Bojonegoro,ANN.CO.ID – Pemerintah Kabupaten Bojonegoro Jawa Timur melalui berbagai instrument dibawahnya menghentikan aktivitas galian C di Desa Sumengko Kecamatan Kalitidu dan Desa Katur Kecamatan Gayam.
Aktivitas galian C tersebut diketahui sudah lama beroperasi dan mengakibatkan kerusakan lingkungan dan kerusakan infrastruktur jalan yang parah.
Penghentian aktivitas galian C tersebut dibenarkan oleh Laela Nor Aeny Kasatpol PP Kabupaten Bojonegoro.(Rabu 19/08/2026)

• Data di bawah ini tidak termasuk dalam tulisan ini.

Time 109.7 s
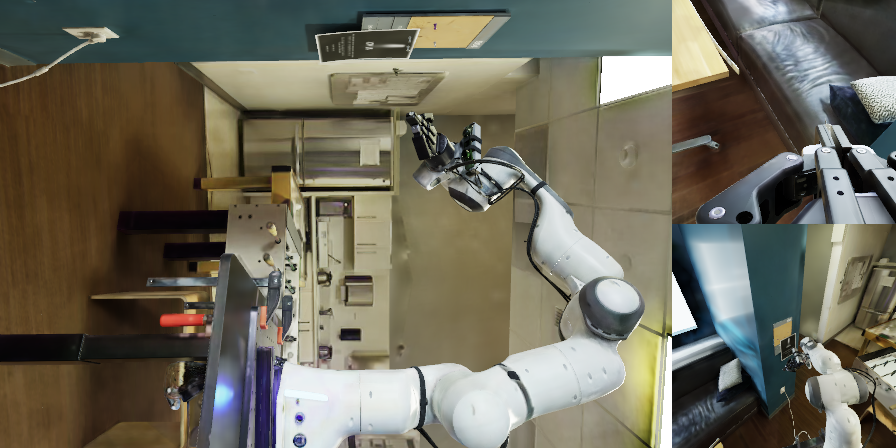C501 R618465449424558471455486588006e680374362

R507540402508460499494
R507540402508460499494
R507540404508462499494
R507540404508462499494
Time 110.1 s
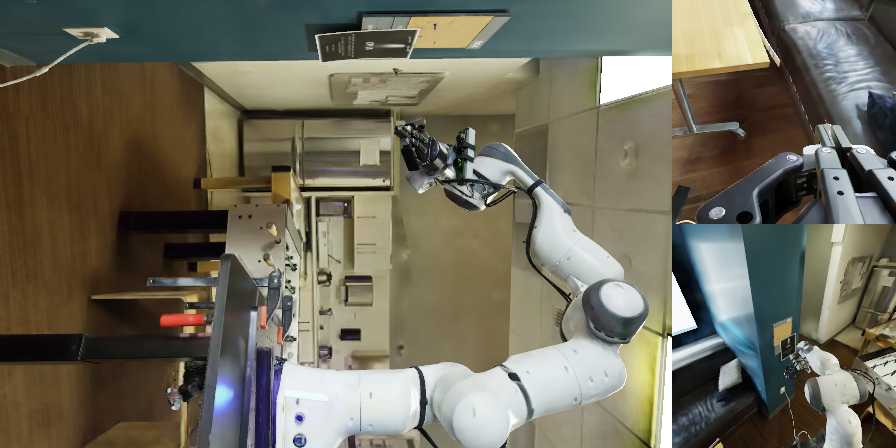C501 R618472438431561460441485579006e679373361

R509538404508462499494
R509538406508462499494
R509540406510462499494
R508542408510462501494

“Monggo di koordinasikan dengan pihak kecamatan,kami hanya menerima laporan aktivitas berhenti dan kami perintahkan untuk patroli bersama forpimcam.”ujarnya.
Senada dengan Kasatpol PP,Erna Zulaikah Camat Gayam menyatakan aktivitas galian C sudah berhenti.
“Kita tadi kesana lagi sudah tidak ada aktivitas,kita pantau kegiatan terus sambil koordinasi dengan Satpol PP Kabupaten.” tegasnya.
Kemudian siapakah yang harus bertanggungjawab terhadap kerusakan alam dilokasi eks galian C tersebut?
Nampaknya pihak Kecamatan Gayam masih mengidentifikasi siapa pihak yang paling bertanggung jawab.
“Masih dalam tahap identifikasi siapa yang harus bertanggungjawab.” kilahnya.
Kerusakan lingkungan di eks galian C Desa Sumengko dan Desa Katur nampaknya mustahil untuk dipulihkan kembali,Pemkab Bojonegoro harus tegas dalam bersikap kepada perusak alam tersebut karena apabila kerusakan alam dibiarkan maka alam akan mencari jalannya sendiri untuk memulihkan diri.(Her).